Hybrid Search with ONNX Multi-Modal Embedding Models
To implement a hybrid search system, CLIP multi-modal embedding model is leveraged within Oracle Database 23ai and Oracle APEX. The CLIP model accepts text or image inputs and generates embeddings. This approach enables us to search from the uploaded images effectively, offering the following key capabilities:
- Text Search: When a user enters a textual query, the CLIP text model converts the text into an embedding and compares this text embedding with the embeddings of stored images to find the most semantically relevant content.
- Image Search: When a user uploads an image, the CLIP image model is used to generate an embedding for the image.

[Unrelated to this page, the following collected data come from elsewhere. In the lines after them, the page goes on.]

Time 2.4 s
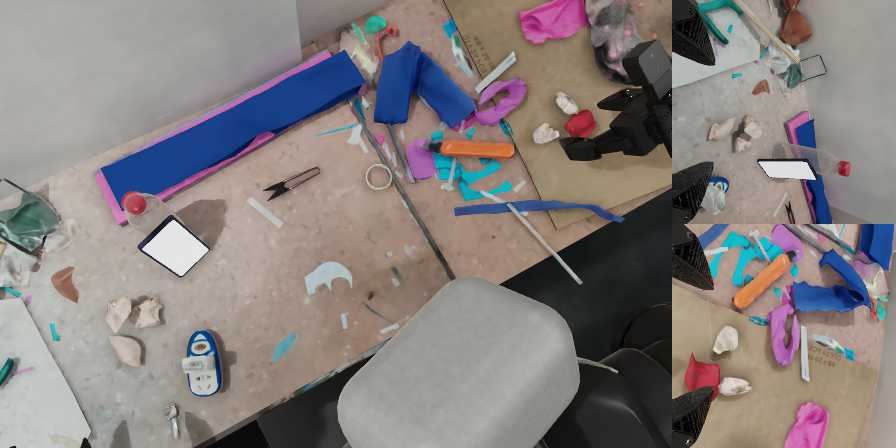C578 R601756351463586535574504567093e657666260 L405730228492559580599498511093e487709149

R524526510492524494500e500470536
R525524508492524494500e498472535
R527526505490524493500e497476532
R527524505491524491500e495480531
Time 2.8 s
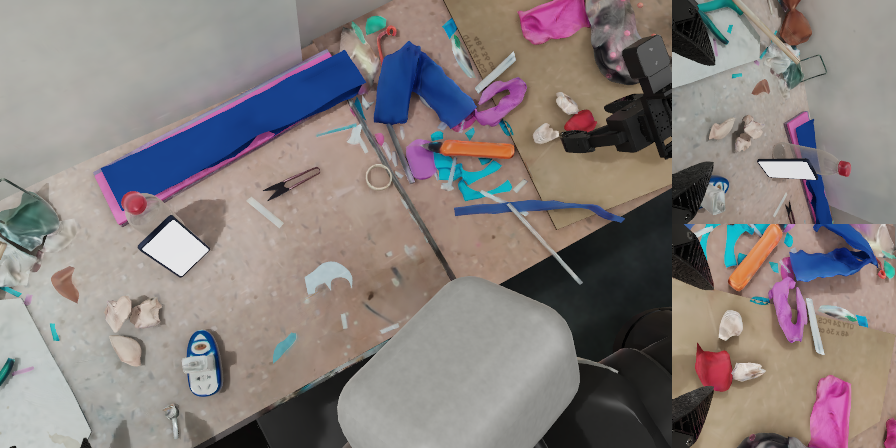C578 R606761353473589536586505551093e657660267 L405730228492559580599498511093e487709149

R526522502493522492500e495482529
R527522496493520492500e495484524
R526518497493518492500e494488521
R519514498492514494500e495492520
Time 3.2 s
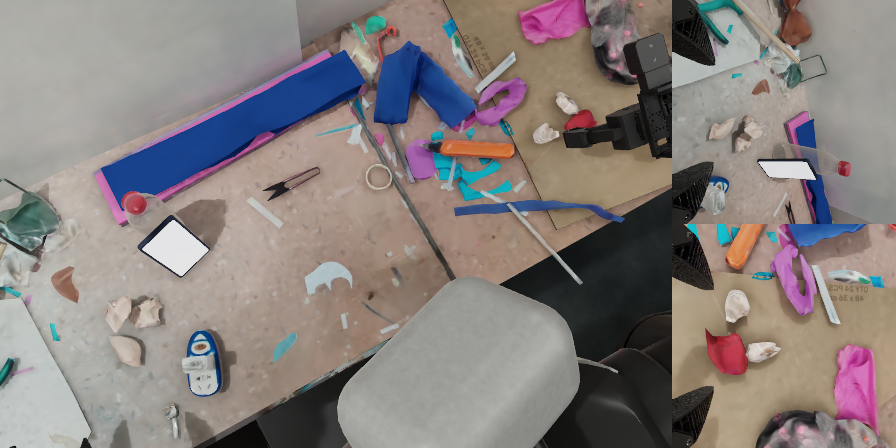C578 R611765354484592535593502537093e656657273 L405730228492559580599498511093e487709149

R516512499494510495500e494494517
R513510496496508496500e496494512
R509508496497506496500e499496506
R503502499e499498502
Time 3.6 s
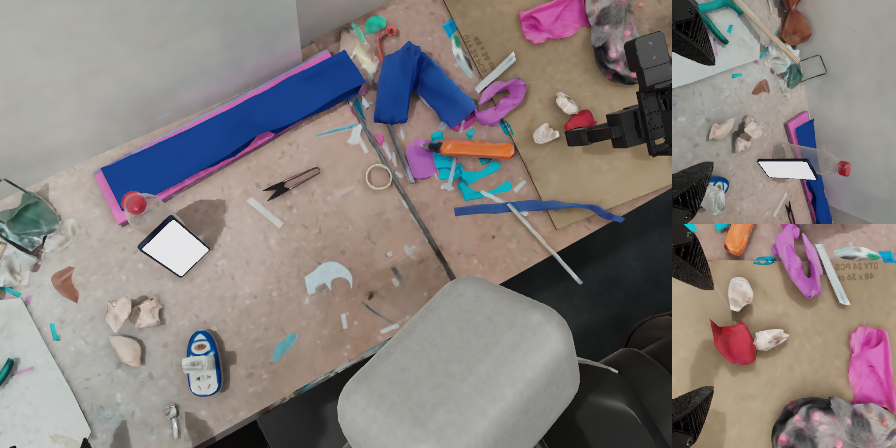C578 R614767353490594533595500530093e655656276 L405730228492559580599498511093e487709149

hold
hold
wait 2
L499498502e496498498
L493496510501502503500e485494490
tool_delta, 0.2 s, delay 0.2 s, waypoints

This embedding is compared to the stored image embeddings in the database to retrieve visually similar images.
- Unified Search: Whether a user enters text or uploads an image, the system intelligently compares the corresponding embeddings to the stored content, providing relevant results based on the similarity between the input and the data stored.
Use Case: Hybrid Semantic Search in an Automotive Parts Application
We’ll demonstrate this with an example — APEX Social Media Search app.

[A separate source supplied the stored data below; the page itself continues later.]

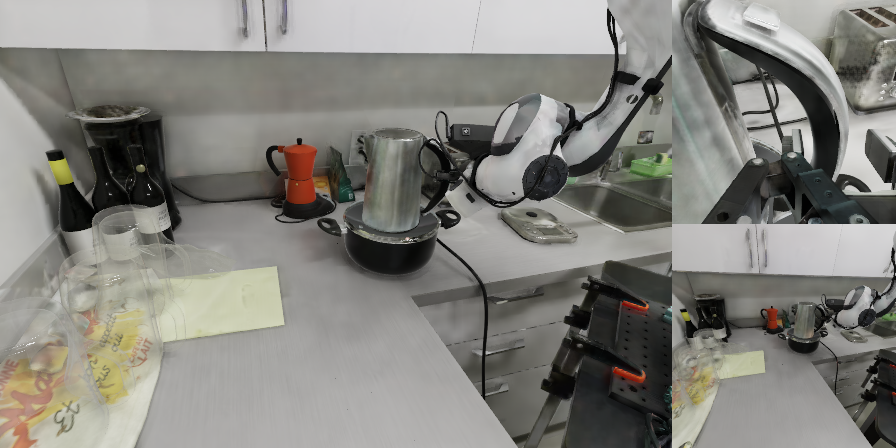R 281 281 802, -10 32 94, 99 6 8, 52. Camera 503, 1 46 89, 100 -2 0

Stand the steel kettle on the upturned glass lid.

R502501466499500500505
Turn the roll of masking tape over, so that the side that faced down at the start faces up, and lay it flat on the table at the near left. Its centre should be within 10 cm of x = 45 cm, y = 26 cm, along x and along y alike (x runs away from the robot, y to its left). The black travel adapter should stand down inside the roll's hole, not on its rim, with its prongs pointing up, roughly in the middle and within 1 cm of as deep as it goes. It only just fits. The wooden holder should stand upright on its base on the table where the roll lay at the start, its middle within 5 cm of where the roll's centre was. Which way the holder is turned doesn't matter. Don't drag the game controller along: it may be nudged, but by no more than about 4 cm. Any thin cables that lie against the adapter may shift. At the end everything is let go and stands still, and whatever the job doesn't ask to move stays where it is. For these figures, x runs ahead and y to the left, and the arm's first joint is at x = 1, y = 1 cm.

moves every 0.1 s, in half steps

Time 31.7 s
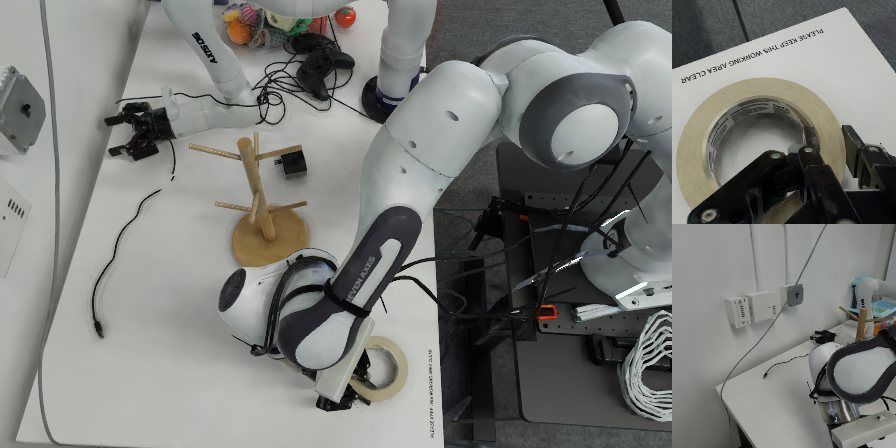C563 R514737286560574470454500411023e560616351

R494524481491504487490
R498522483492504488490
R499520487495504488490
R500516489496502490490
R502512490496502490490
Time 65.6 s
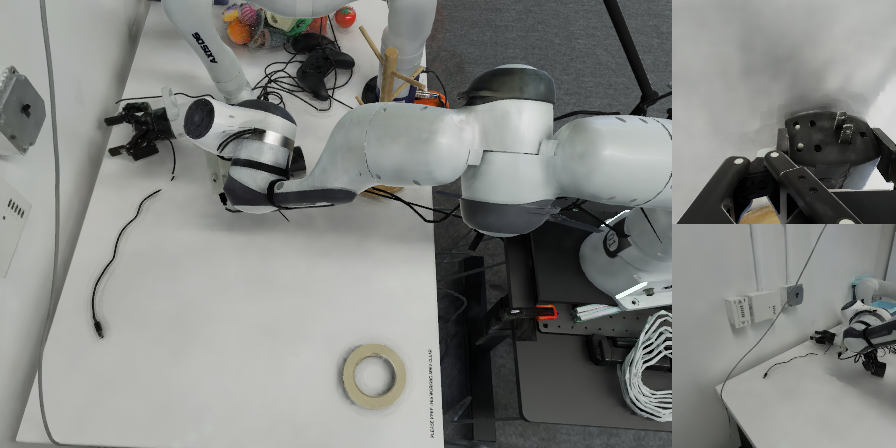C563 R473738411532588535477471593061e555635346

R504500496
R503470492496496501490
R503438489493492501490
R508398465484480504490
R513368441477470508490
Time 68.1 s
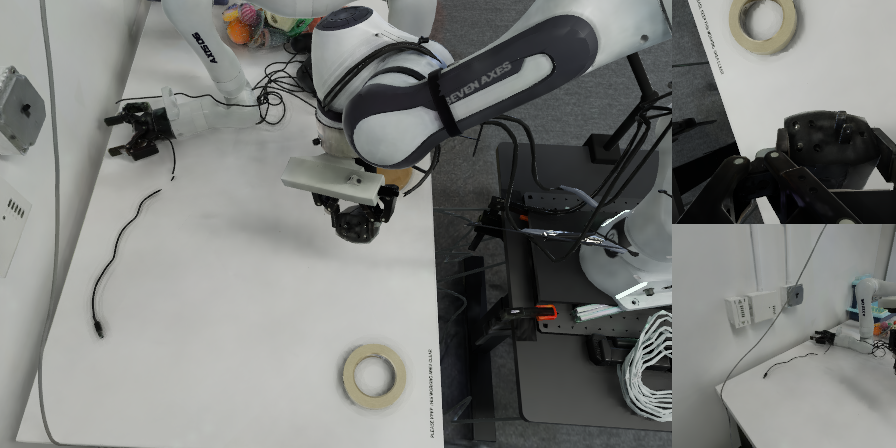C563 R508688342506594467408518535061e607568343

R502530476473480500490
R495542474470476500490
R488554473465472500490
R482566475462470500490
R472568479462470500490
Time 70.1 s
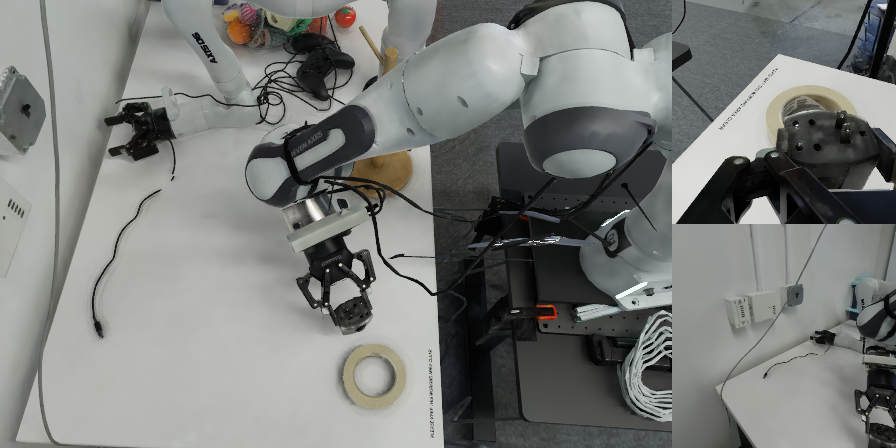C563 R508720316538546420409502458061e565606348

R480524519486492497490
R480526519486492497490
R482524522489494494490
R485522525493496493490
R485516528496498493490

Users can post images to the app and later search through these uploaded images using either:
-
Text Queries (e.g., “tire”).
-
Image Queries (e.g., A picture of a wheel).
[Download the Image Semantic Search App here] – Note: This application requires the CLIP ONNX model to be loaded and functional in Oracle Database 23ai.
Implementation:
Prerequisites
To implement AI Vector Search in Oracle Database 23ai and build Semantic Search capabilities in your Oracle APEX applications, you need to ensure the following prerequisites are met:
- Oracle Database 23ai (version 23.7 and above)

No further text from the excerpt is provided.